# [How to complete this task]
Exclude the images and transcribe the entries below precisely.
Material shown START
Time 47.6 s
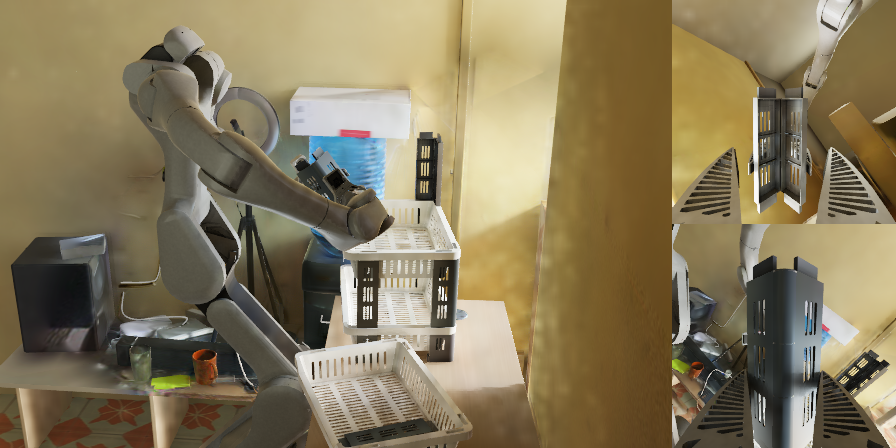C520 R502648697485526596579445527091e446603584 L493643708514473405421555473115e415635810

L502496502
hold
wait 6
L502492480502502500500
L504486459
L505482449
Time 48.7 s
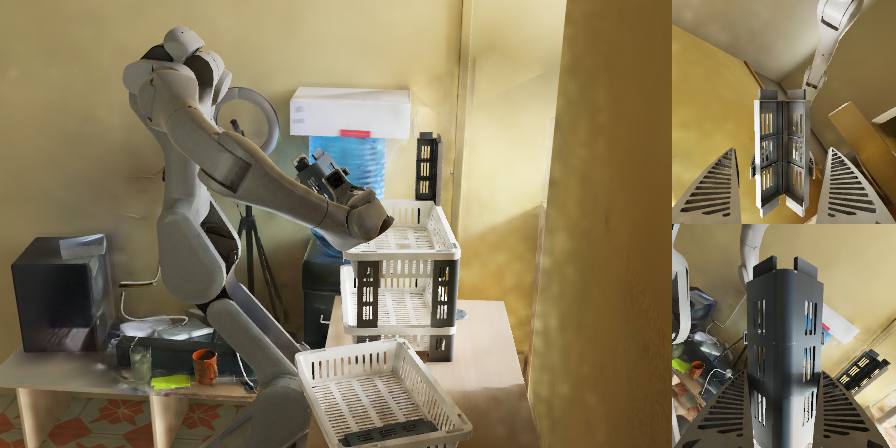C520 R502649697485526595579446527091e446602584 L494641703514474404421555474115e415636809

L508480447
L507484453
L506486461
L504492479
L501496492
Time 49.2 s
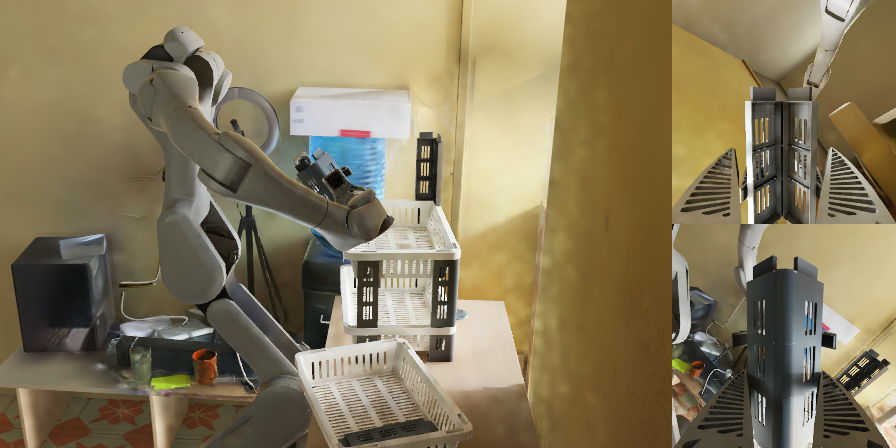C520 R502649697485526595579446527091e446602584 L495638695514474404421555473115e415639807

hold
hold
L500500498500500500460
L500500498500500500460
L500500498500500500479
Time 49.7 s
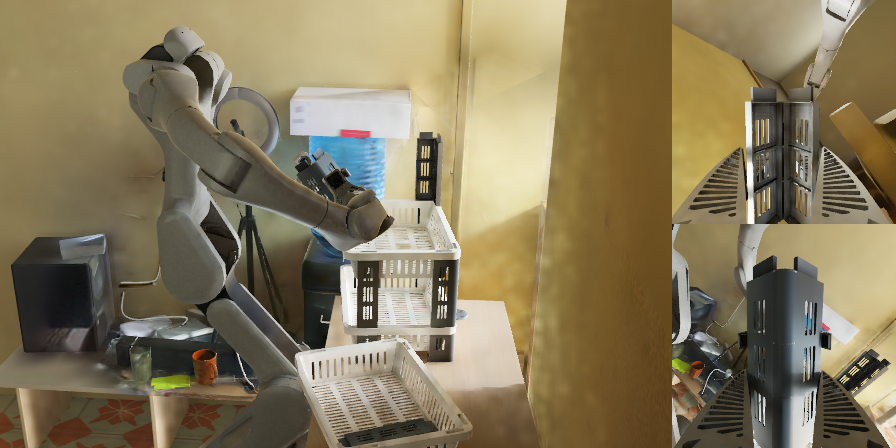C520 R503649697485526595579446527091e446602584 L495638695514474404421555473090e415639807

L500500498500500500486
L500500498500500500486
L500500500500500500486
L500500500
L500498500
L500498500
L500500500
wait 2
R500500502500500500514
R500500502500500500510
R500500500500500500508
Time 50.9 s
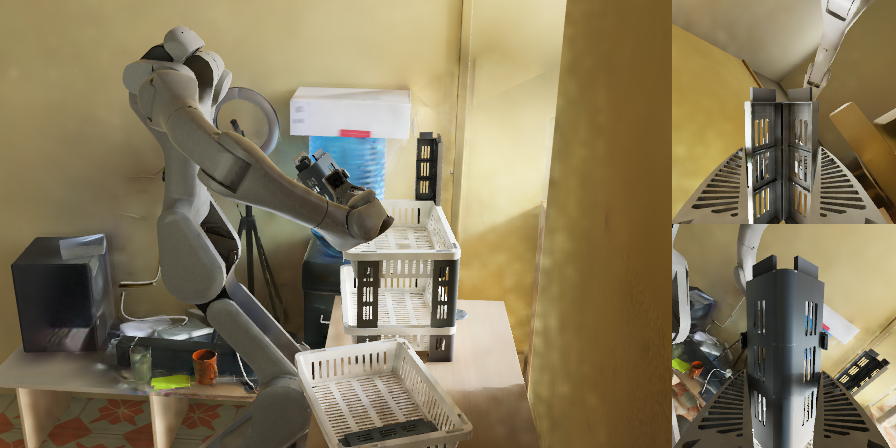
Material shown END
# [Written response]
Time 47.6 s
C520 R502648697485526596579445527091e446603584 L493643708514473405421555473115e415635810

L502496502
hold
wait 6
L502492480502502500500
L504486459
L505482449
Time 48.7 s
C520 R502649697485526595579446527091e446602584 L494641703514474404421555474115e415636809

L508480447
L507484453
L506486461
L504492479
L501496492
Time 49.2 s
C520 R502649697485526595579446527091e446602584 L495638695514474404421555473115e415639807

hold
hold
L500500498500500500460
L500500498500500500460
L500500498500500500479
Time 49.7 s
C520 R503649697485526595579446527091e446602584 L495638695514474404421555473090e415639807

L500500498500500500486
L500500498500500500486
L500500500500500500486
L500500500
L500498500
L500498500
L500500500
wait 2
R500500502500500500514
R500500502500500500510
R500500500500500500508
Time 50.9 s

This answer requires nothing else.